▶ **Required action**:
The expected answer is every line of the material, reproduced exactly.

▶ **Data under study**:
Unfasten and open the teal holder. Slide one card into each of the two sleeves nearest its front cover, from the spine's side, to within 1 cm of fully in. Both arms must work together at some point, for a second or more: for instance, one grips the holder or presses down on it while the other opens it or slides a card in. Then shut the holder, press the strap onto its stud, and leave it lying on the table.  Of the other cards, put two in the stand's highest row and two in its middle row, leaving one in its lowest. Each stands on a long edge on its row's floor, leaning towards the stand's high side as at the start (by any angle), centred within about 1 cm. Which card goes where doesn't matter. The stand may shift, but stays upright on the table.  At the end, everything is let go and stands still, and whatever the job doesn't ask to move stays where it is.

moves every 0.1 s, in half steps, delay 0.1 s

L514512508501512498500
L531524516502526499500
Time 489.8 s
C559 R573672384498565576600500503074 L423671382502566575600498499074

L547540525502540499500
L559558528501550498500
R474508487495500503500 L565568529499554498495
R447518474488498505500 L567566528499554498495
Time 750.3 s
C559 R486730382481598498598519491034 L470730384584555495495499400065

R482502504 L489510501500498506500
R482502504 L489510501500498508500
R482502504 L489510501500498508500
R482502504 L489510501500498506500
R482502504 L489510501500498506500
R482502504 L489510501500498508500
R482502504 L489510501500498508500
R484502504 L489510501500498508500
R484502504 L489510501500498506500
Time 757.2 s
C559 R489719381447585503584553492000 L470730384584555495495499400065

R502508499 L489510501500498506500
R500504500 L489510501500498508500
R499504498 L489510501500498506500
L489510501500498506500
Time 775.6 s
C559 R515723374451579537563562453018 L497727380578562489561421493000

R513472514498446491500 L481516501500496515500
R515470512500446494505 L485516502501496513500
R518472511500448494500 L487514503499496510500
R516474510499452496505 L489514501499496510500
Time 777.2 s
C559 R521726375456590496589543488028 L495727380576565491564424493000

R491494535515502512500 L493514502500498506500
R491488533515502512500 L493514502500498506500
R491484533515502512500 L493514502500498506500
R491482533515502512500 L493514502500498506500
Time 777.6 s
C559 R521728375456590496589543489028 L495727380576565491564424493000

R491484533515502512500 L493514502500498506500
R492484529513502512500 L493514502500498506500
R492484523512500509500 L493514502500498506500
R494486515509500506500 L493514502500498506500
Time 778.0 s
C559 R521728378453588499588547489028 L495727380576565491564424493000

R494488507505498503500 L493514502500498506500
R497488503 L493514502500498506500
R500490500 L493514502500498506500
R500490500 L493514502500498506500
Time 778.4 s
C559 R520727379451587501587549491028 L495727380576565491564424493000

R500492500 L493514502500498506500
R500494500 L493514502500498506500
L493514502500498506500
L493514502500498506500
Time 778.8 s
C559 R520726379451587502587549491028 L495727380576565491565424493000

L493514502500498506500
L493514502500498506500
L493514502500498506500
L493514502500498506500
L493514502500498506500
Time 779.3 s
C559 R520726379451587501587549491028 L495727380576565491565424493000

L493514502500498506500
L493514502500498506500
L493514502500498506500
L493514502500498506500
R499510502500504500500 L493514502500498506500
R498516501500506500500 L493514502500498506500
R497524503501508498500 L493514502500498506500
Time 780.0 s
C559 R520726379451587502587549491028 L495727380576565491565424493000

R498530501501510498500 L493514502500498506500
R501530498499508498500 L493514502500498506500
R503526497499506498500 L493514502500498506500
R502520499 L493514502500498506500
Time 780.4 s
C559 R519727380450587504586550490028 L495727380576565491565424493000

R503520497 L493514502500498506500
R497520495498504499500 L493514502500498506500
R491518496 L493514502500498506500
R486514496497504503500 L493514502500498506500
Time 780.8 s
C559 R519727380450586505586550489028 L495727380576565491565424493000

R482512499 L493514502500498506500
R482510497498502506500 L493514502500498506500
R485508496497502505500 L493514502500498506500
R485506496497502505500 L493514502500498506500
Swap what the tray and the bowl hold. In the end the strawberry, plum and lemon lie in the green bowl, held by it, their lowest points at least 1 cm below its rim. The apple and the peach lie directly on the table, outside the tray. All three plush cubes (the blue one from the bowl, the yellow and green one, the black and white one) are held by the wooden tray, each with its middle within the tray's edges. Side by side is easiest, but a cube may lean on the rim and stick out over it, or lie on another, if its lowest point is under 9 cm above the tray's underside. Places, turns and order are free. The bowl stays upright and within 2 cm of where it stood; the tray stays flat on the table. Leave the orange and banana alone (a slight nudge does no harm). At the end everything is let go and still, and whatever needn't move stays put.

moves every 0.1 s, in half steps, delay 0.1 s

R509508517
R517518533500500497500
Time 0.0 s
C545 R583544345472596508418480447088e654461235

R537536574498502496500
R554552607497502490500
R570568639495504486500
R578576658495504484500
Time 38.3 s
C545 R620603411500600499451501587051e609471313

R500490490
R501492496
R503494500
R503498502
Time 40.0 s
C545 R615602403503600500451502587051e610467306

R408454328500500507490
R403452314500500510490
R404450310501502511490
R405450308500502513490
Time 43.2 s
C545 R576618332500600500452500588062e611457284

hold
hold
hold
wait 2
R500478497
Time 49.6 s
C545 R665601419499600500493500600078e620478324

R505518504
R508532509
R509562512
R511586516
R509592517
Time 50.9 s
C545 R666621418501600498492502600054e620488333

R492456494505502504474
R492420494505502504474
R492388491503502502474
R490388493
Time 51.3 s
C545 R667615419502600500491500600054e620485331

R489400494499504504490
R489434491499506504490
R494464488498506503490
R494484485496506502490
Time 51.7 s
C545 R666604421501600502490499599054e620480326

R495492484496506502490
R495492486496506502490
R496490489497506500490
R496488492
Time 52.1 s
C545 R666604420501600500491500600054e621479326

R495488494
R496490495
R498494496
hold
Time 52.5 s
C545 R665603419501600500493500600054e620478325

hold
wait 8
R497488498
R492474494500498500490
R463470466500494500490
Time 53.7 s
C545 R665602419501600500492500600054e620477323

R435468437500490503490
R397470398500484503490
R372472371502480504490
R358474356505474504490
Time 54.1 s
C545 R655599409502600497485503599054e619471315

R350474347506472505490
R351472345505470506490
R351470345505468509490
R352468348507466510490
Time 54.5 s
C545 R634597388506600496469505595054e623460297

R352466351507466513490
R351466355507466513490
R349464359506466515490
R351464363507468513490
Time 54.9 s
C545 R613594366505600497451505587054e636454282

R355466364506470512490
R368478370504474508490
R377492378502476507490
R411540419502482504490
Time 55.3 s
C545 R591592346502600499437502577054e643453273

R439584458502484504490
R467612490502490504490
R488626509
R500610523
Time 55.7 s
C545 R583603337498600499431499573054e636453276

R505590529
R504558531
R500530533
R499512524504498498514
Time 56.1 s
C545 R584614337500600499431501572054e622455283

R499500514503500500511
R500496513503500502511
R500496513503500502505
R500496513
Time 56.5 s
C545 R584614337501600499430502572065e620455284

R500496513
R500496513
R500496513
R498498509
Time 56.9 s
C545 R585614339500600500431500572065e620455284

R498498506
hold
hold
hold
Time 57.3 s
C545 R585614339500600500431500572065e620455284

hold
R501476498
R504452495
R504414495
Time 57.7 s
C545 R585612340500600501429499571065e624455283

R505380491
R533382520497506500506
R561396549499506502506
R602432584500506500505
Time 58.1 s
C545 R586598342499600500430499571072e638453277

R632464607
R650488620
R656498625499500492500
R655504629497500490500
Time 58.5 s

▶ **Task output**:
Unfasten and open the teal holder. Slide one card into each of the two sleeves nearest its front cover, from the spine's side, to within 1 cm of fully in. Both arms must work together at some point, for a second or more: for instance, one grips the holder or presses down on it while the other opens it or slides a card in. Then shut the holder, press the strap onto its stud, and leave it lying on the table.  Of the other cards, put two in the stand's highest row and two in its middle row, leaving one in its lowest. Each stands on a long edge on its row's floor, leaning towards the stand's high side as at the start (by any angle), centred within about 1 cm. Which card goes where doesn't matter. The stand may shift, but stays upright on the table.  At the end, everything is let go and stands still, and whatever the job doesn't ask to move stays where it is.

moves every 0.1 s, in half steps, delay 0.1 s

L514512508501512498500
L531524516502526499500
Time 489.8 s
C559 R573672384498565576600500503074 L423671382502566575600498499074

L547540525502540499500
L559558528501550498500
R474508487495500503500 L565568529499554498495
R447518474488498505500 L567566528499554498495
Time 750.3 s
C559 R486730382481598498598519491034 L470730384584555495495499400065

R482502504 L489510501500498506500
R482502504 L489510501500498508500
R482502504 L489510501500498508500
R482502504 L489510501500498506500
R482502504 L489510501500498506500
R482502504 L489510501500498508500
R482502504 L489510501500498508500
R484502504 L489510501500498508500
R484502504 L489510501500498506500
Time 757.2 s
C559 R489719381447585503584553492000 L470730384584555495495499400065

R502508499 L489510501500498506500
R500504500 L489510501500498508500
R499504498 L489510501500498506500
L489510501500498506500
Time 775.6 s
C559 R515723374451579537563562453018 L497727380578562489561421493000

R513472514498446491500 L481516501500496515500
R515470512500446494505 L485516502501496513500
R518472511500448494500 L487514503499496510500
R516474510499452496505 L489514501499496510500
Time 777.2 s
C559 R521726375456590496589543488028 L495727380576565491564424493000

R491494535515502512500 L493514502500498506500
R491488533515502512500 L493514502500498506500
R491484533515502512500 L493514502500498506500
R491482533515502512500 L493514502500498506500
Time 777.6 s
C559 R521728375456590496589543489028 L495727380576565491564424493000

R491484533515502512500 L493514502500498506500
R492484529513502512500 L493514502500498506500
R492484523512500509500 L493514502500498506500
R494486515509500506500 L493514502500498506500
Time 778.0 s
C559 R521728378453588499588547489028 L495727380576565491564424493000

R494488507505498503500 L493514502500498506500
R497488503 L493514502500498506500
R500490500 L493514502500498506500
R500490500 L493514502500498506500
Time 778.4 s
C559 R520727379451587501587549491028 L495727380576565491564424493000

R500492500 L493514502500498506500
R500494500 L493514502500498506500
L493514502500498506500
L493514502500498506500
Time 778.8 s
C559 R520726379451587502587549491028 L495727380576565491565424493000

L493514502500498506500
L493514502500498506500
L493514502500498506500
L493514502500498506500
L493514502500498506500
Time 779.3 s
C559 R520726379451587501587549491028 L495727380576565491565424493000

L493514502500498506500
L493514502500498506500
L493514502500498506500
L493514502500498506500
R499510502500504500500 L493514502500498506500
R498516501500506500500 L493514502500498506500
R497524503501508498500 L493514502500498506500
Time 780.0 s
C559 R520726379451587502587549491028 L495727380576565491565424493000

R498530501501510498500 L493514502500498506500
R501530498499508498500 L493514502500498506500
R503526497499506498500 L493514502500498506500
R502520499 L493514502500498506500
Time 780.4 s
C559 R519727380450587504586550490028 L495727380576565491565424493000

R503520497 L493514502500498506500
R497520495498504499500 L493514502500498506500
R491518496 L493514502500498506500
R486514496497504503500 L493514502500498506500
Time 780.8 s
C559 R519727380450586505586550489028 L495727380576565491565424493000

R482512499 L493514502500498506500
R482510497498502506500 L493514502500498506500
R485508496497502505500 L493514502500498506500
R485506496497502505500 L493514502500498506500
Swap what the tray and the bowl hold. In the end the strawberry, plum and lemon lie in the green bowl, held by it, their lowest points at least 1 cm below its rim. The apple and the peach lie directly on the table, outside the tray. All three plush cubes (the blue one from the bowl, the yellow and green one, the black and white one) are held by the wooden tray, each with its middle within the tray's edges. Side by side is easiest, but a cube may lean on the rim and stick out over it, or lie on another, if its lowest point is under 9 cm above the tray's underside. Places, turns and order are free. The bowl stays upright and within 2 cm of where it stood; the tray stays flat on the table. Leave the orange and banana alone (a slight nudge does no harm). At the end everything is let go and still, and whatever needn't move stays put.

moves every 0.1 s, in half steps, delay 0.1 s

R509508517
R517518533500500497500
Time 0.0 s
C545 R583544345472596508418480447088e654461235

R537536574498502496500
R554552607497502490500
R570568639495504486500
R578576658495504484500
Time 38.3 s
C545 R620603411500600499451501587051e609471313

R500490490
R501492496
R503494500
R503498502
Time 40.0 s
C545 R615602403503600500451502587051e610467306

R408454328500500507490
R403452314500500510490
R404450310501502511490
R405450308500502513490
Time 43.2 s
C545 R576618332500600500452500588062e611457284

hold
hold
hold
wait 2
R500478497
Time 49.6 s
C545 R665601419499600500493500600078e620478324

R505518504
R508532509
R509562512
R511586516
R509592517
Time 50.9 s
C545 R666621418501600498492502600054e620488333

R492456494505502504474
R492420494505502504474
R492388491503502502474
R490388493
Time 51.3 s
C545 R667615419502600500491500600054e620485331

R489400494499504504490
R489434491499506504490
R494464488498506503490
R494484485496506502490
Time 51.7 s
C545 R666604421501600502490499599054e620480326

R495492484496506502490
R495492486496506502490
R496490489497506500490
R496488492
Time 52.1 s
C545 R666604420501600500491500600054e621479326

R495488494
R496490495
R498494496
hold
Time 52.5 s
C545 R665603419501600500493500600054e620478325

hold
wait 8
R497488498
R492474494500498500490
R463470466500494500490
Time 53.7 s
C545 R665602419501600500492500600054e620477323

R435468437500490503490
R397470398500484503490
R372472371502480504490
R358474356505474504490
Time 54.1 s
C545 R655599409502600497485503599054e619471315

R350474347506472505490
R351472345505470506490
R351470345505468509490
R352468348507466510490
Time 54.5 s
C545 R634597388506600496469505595054e623460297

R352466351507466513490
R351466355507466513490
R349464359506466515490
R351464363507468513490
Time 54.9 s
C545 R613594366505600497451505587054e636454282

R355466364506470512490
R368478370504474508490
R377492378502476507490
R411540419502482504490
Time 55.3 s
C545 R591592346502600499437502577054e643453273

R439584458502484504490
R467612490502490504490
R488626509
R500610523
Time 55.7 s
C545 R583603337498600499431499573054e636453276

R505590529
R504558531
R500530533
R499512524504498498514
Time 56.1 s
C545 R584614337500600499431501572054e622455283

R499500514503500500511
R500496513503500502511
R500496513503500502505
R500496513
Time 56.5 s
C545 R584614337501600499430502572065e620455284

R500496513
R500496513
R500496513
R498498509
Time 56.9 s
C545 R585614339500600500431500572065e620455284

R498498506
hold
hold
hold
Time 57.3 s
C545 R585614339500600500431500572065e620455284

hold
R501476498
R504452495
R504414495
Time 57.7 s
C545 R585612340500600501429499571065e624455283

R505380491
R533382520497506500506
R561396549499506502506
R602432584500506500505
Time 58.1 s
C545 R586598342499600500430499571072e638453277

R632464607
R650488620
R656498625499500492500
R655504629497500490500
Time 58.5 s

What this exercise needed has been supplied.